Audacity’s Scalability Challenges
Audacity, as an application has to deal with many challenges such as managing or importing files of different sizes, and processing various audio editing related tasks. These are all handled by different algorithms, and in this section, we try to identify any scalability issues related to them.
Feature Scaling
A core principle which comes to mind when considering an open-source project, is how easy it is to contribute and integrate new features. In the case of Audacity, due to its ever-evolving nature, a large community contributing to the project and a large amount of technical debt, its architecture suffers from tight coupling1. Adding or altering features scattered across multiple source files inevitably leads to a large wave of refactoring across a large part of the code base (see essay 3)2. The Audacity team and community have constantly looked into methods to alleviate this burden, such as more modular design choices, splitting the audio processing functions and GUI, to mitigate the downsides of the tightly coupled classes.
File Management
One of the fundamental features the Audacity team had to design around is how audio files are handled. Importing, exporting and managing audio files with minimal delay is a must-have to gain an edge over competition, and dictates how performing and usable an audio editor is. These core functionalities must have a quick and snappy response, without getting in the way of a user’s creativity3.
Long Audio Files
A specific case-scenario consists of the management of long audio segments. These segments vary in duration between a number of seconds for a clip or a number of hours for a podcast or video. Ensuring that audio files of varying sizes are handled without unnecessary difficulties and delays is a key challenge to overcome for any audio editing application. A realistic and critical example of this challenge would be how Audacity handles memory usage when a editing an audio file in the middle of a track. Observing how the software performs in such a circumstance can give a good idea of the scalability of the application. Further in this essay, we observe, empirically analyze and discuss Audacity’s solution to this problem.
Applying Effects
One of the most frequently requested features by the community is the addition of real-time effects. Currently, the Audacity software does not provide any multi-core functionality for the application of real-time effects on audio tracks. In a realistic use-case, a user must initially wait for the effect4 to be applied to an entire track before being able to interact with the software again. For smaller clips, the time required is minimal. For larger clips, such as podcasts or movies, this waiting time can become substantial, and can strongly affect the use of the software for production-related purposes where delivery time is often a key aspect. The problem only multiplies if several effects must be applied.
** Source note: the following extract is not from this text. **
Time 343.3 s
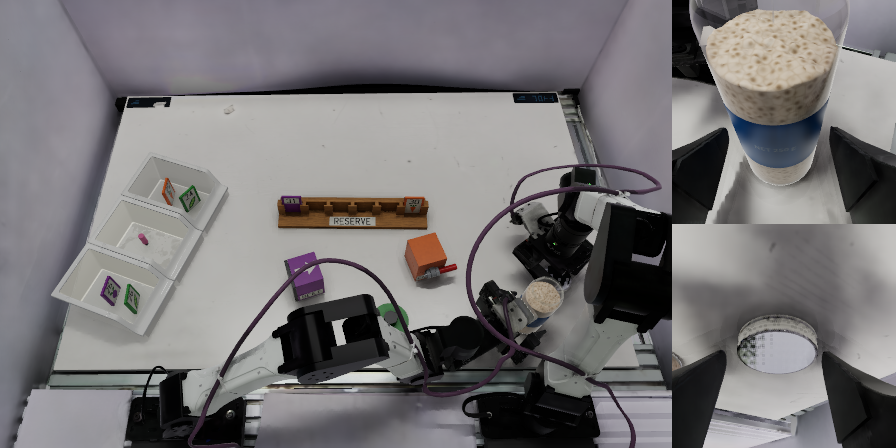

Scalability Empirical Quantitative Analysis
In this section, we provide an empirical analysis of Audacity’s performance on files of different lengths. We compare the importing, exporting, and application of effects on the different files. Each test was conducted on the same machine, as to avoid any hardware related inconsistencies while doing the empirical study of applying effects (Reverb
, Compressor
and Echo
) on different lengths of audio tracks.
Results:
Test | Test 1 | Test 2 | Test 3 |
---|---|---|---|
Length (hours) | 1 | 2 | 3 |
Size(mb) | 57 | 114 | 171 |
Import time (sec) | 8 | 23 | 41 |
Export time (sec) | 17 | 33 | 55 |
Reverb effect (sec) | 15 | 35 | 50 |
Compressor effect (sec) | 25 | 42 | 90 |
Echo effect (sec) | 7 | 22 | 25 |
As seen in the table above, doubling the length of the input file results in almost a 2.3 factor increase in the time for processing the studied effects. Similarly, tripling the time of the input audio file results in an increase of processing time by factors above three. This shows that the Audacity app doesn’t scale up linearly which might cause problems if the user wants to process long audio files.
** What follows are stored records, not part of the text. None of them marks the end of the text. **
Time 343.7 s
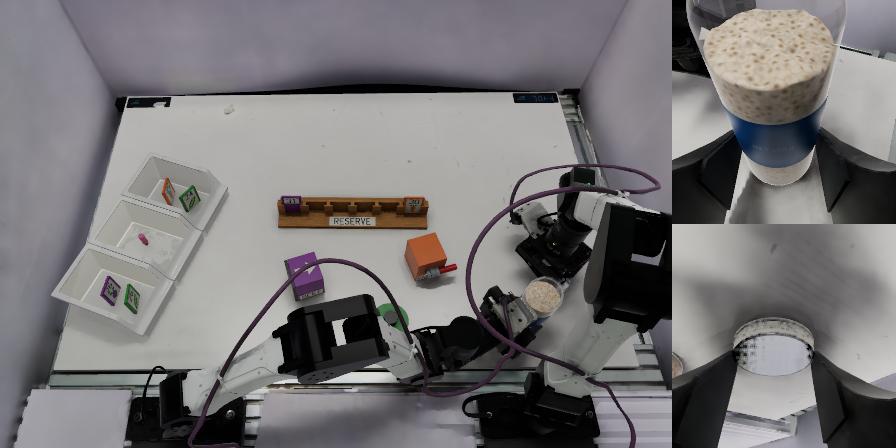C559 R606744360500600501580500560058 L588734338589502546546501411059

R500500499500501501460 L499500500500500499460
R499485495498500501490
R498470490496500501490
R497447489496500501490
Scalability from an Architectural Point of view
In this section, we present three architectural decisions that affects the scalability of Audacity. The first one boosts scalability while the second one can be improved and the last one hinders scalability substantially.
BlockFiles
- An Ideal Solution
Without BlockFiles
, editing long audio files becomes difficult. Firstly, the entirety of a long audio clip of multiple hours cannot necessarily fit in the RAM, due to the file sizes ranging in the 100-1000MB, and secondly, inserting a single effect or clip requires the clip to be copied to the RAM, edited, then moved back to the drive, wasting precious system resources. Even worse, if a clip is copied into another, both must be loaded into memory5.
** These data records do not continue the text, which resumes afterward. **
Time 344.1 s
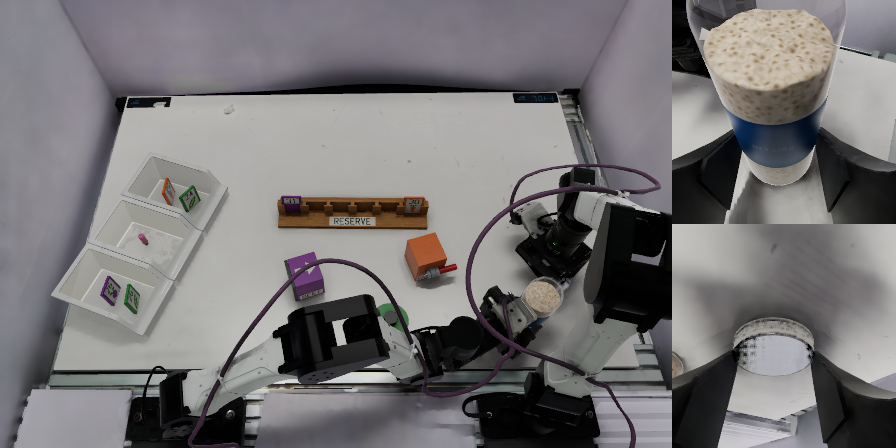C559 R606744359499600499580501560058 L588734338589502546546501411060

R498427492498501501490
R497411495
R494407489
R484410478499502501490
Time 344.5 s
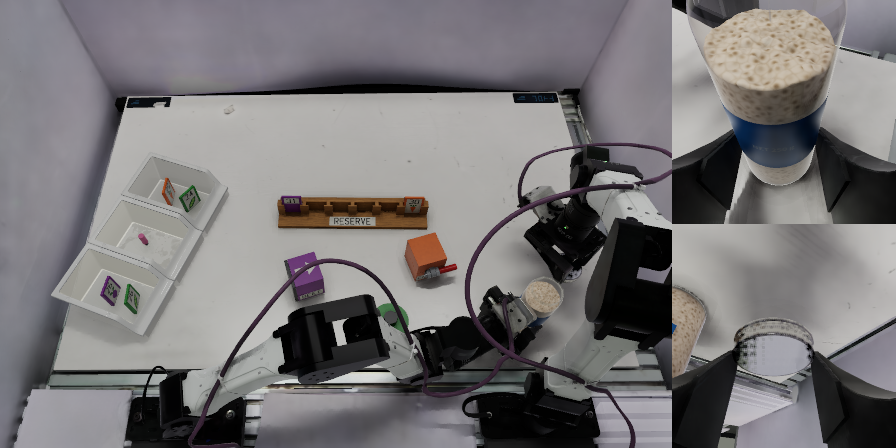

To overcome these issues, Audacity pioneered the BlockFiles
library. This library attempts to strike a balance between two core ideas, the ability to edit large files while reducing the number of fetch
from disk operations required. BlockFiles
achieve this balance by breaking up the audio files into blocks, and stores them efficiently on the disk through a proprietary XML-based file system (.AUP). In a realistic use-case, if a user wishes to delete one block from the audio file, then no copy
calls will be performed, as the BlockFiles
will simply read the content of the specific block in question. By employing this library, Audacity is able to edit large files without any noticeable significant delays5.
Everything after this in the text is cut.